There are several factors that lead to the current and extremely dangerous financial and economic crisis,
foremost amongst which is the way financial derivatives are dealt with and accounted for under international
standards, especially International Accounting Standard No.(39), in addition to other factors that either
complemented or were a natural extension of the aforementioned standards such as lack of oversight and
poor transparency. The role other factors played in the financial crisis cannot be overlooked, however they
were relatively smaller.

This crisis might be curbed but the question remains how will it end and what are the consequences? More
importantly, will it happen again?
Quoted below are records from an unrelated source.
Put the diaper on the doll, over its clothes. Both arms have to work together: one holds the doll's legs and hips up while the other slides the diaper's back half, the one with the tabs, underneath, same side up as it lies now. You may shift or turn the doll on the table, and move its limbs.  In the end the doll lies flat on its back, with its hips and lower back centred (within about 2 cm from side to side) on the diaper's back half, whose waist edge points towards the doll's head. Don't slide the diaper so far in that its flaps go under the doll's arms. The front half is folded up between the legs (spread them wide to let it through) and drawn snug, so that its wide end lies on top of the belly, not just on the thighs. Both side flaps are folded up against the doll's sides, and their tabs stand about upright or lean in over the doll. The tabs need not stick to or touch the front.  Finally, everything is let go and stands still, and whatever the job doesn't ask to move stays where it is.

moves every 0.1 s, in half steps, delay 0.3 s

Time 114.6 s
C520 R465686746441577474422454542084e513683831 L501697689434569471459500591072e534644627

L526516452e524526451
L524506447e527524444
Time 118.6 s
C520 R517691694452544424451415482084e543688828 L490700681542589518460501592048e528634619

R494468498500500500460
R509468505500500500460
Is the pursuit of a stable financial system as announced by the leaders of
the European Union during their summit with emerging economies in LAquila, Italy on 08/07/2009 a fact?
Or simply claims and cosmetic remedies in order to show harmony as is often the case when some standards
are modified to counteract the symptoms of a problem but not to actually fix the underlying issue.
Continuing a trend that ignores values, commonalities and accepted professional ethics will have a lot of
repercussions and lead to collapse; as such the alleged unification of systems will be nothing more than a
ploy meant to conceal deliberate policies that use accounting and its standards as a means to further exploit
and manipulate the wealth of nations besides complicating accounting practices and its concomitant burden
and costs (Naser Nour 2013).

Figure H62. A derivative asset waiting to be cashed

It is only a matter of time when the derivatives in the market will be called in and converted to some other
form of wealth. When this happens, the global economy will be in truly deeper trouble usual.